Democratic crack emerged over Biden administration’s China investigation


A split among Democrats has emerged over the Biden administration’s investigation into whether China is breaking US tariffs on solar panels, which critics say are crippling the clean energy industry.

The Department of Commerce is determining if the xenophobe is funneling critical solar panel components through neighboring countries to illegally bypass U.S. taxes.

However, a new coalition of Democrats has emerged supporting the investigation, highlighting the split in the party. They urge the Biden administration to bow to “overwhelming private interest political pressure” and not allow Beijing to cheat tariffs that could harm American manufacturing.

“To underscore and reiterate this point: these laws are designed to ensure that American manufacturers and producers can compete on a level playing field, free from unfair trade practices,” Democrats who support the investigation wrote in a letter to President Biden on Thursday. “It’s troubling that corporate lobbying against a simple investigation would reach this level of mass hysteria if there weren’t any concerns about what career officers at the DOC might uncover.”

Among these Democrats is Sens from Ohio. Sherrod Brown and Bob Casey of Pennsylvania; Representatives Marcy Kaptur and Tim Ryan of Ohio; Mike Doyle of Pennsylvania; and Terri Sewell of Alabama.

According to the American Clean Power Association, about 80% of imported solar panels come from four countries that have allegedly helped China avoid tariffs: Cambodia, Malaysia, Thailand and Vietnam.

Critics say the Commerce Department investigation is putting the solar industry in jeopardy. According to a recent business survey from the Solar Energy Industries Association (SEIA), it has delayed or canceled more than 500 projects – both on a small and public scale – and is putting tens of thousands of jobs at risk due to halted imports.

Praising the investigation, Democrats acknowledged that it affects the same clean energy they promote to tackle climate change. However, they argued that it was necessary to protect long-term American interests and businesses.

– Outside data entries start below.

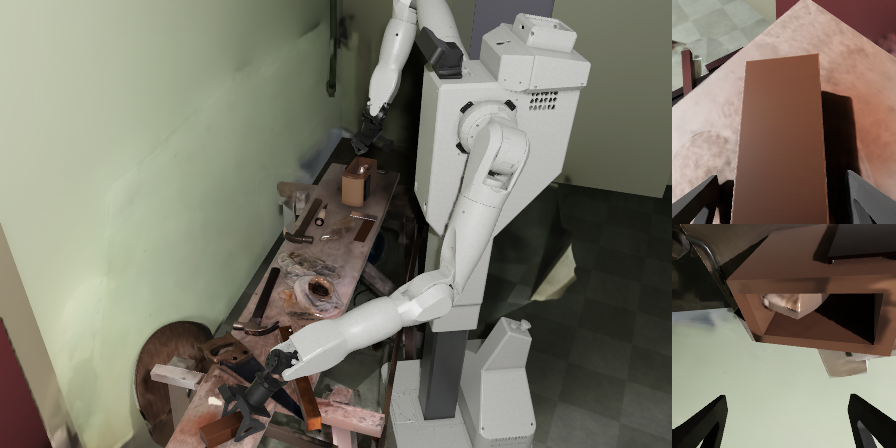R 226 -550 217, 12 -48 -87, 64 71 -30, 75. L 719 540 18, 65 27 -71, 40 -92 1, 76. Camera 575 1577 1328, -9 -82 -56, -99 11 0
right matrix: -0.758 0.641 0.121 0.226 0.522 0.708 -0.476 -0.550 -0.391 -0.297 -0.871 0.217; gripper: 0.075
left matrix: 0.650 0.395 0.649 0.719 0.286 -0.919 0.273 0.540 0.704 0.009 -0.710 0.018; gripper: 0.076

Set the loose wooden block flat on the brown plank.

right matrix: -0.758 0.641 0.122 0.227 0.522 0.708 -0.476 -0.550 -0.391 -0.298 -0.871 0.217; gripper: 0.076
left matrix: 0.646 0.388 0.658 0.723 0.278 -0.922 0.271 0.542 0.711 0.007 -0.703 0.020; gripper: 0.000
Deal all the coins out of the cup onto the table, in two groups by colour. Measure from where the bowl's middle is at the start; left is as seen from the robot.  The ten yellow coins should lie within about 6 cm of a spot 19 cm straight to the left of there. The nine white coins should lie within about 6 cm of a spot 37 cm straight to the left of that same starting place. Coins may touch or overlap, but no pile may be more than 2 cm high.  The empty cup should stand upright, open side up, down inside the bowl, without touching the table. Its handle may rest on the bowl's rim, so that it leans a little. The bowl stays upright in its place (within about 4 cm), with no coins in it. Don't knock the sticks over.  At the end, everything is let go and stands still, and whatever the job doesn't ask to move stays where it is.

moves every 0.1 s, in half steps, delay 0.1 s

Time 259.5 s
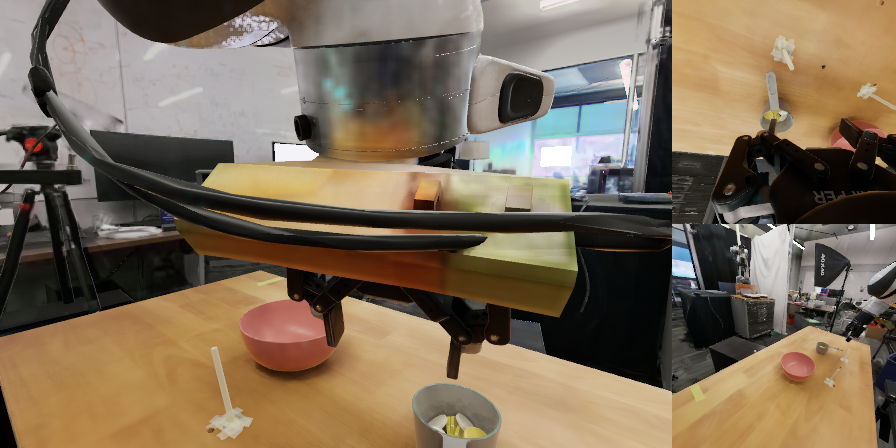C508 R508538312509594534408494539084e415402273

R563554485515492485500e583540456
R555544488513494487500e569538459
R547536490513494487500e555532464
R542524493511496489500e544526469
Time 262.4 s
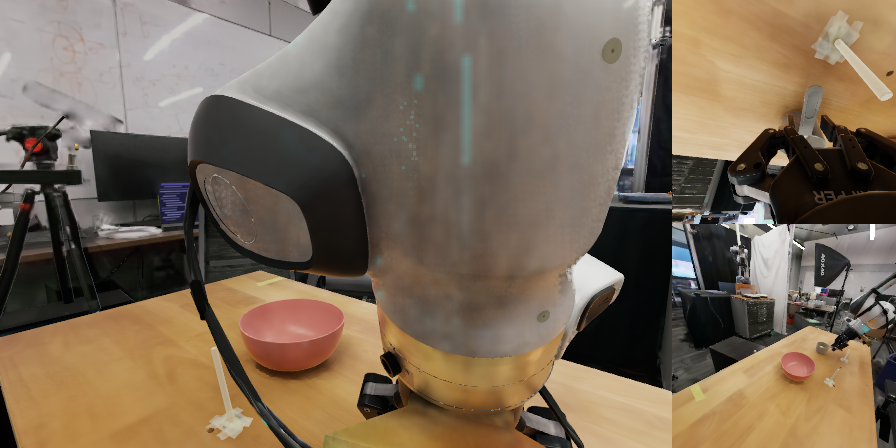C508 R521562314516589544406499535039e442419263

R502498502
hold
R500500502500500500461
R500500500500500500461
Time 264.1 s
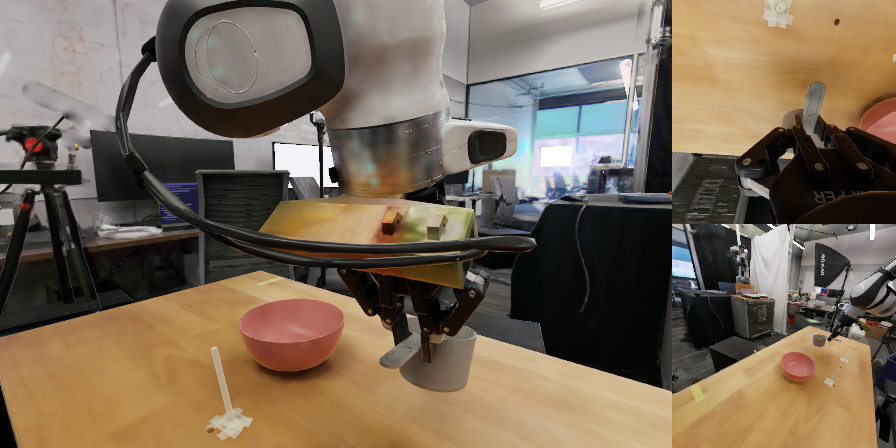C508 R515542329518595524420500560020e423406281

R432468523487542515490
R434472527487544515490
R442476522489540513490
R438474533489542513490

“Ultimately, short-term supply disruptions in the solar supply chain are not a reason to abandon the trading practice,” the letter said. “In fact, these short-term disruptions will almost certainly become long-term problems if trade sanctions are waived.”

Democrats have also targeted SEIA, which has been at the forefront of lobbying against the tariff investigation. They argued that because SEIA represented several Chinese manufacturers, the organization had a commercial interest in closing the investigation.

In a statement, SEIA President and CEO Abigail Ross Hopper lauded those who praised the investigation and said that the accusations that SEIA was under Chinese influence were “absurd and absolutely false, and those who suggest otherwise are fundamentally dishonest.”

“What we’re trying to do is put an end to a worthless trade lawsuit that is stalling the fight against climate change and wasting tens of billions of dollars in American clean energy investment,” Ms Hopper said. “This lawsuit has brought the U.S. solar industry to a sharp standstill, halting critical clean energy development and, ironically, cutting off supply for domestic producers.”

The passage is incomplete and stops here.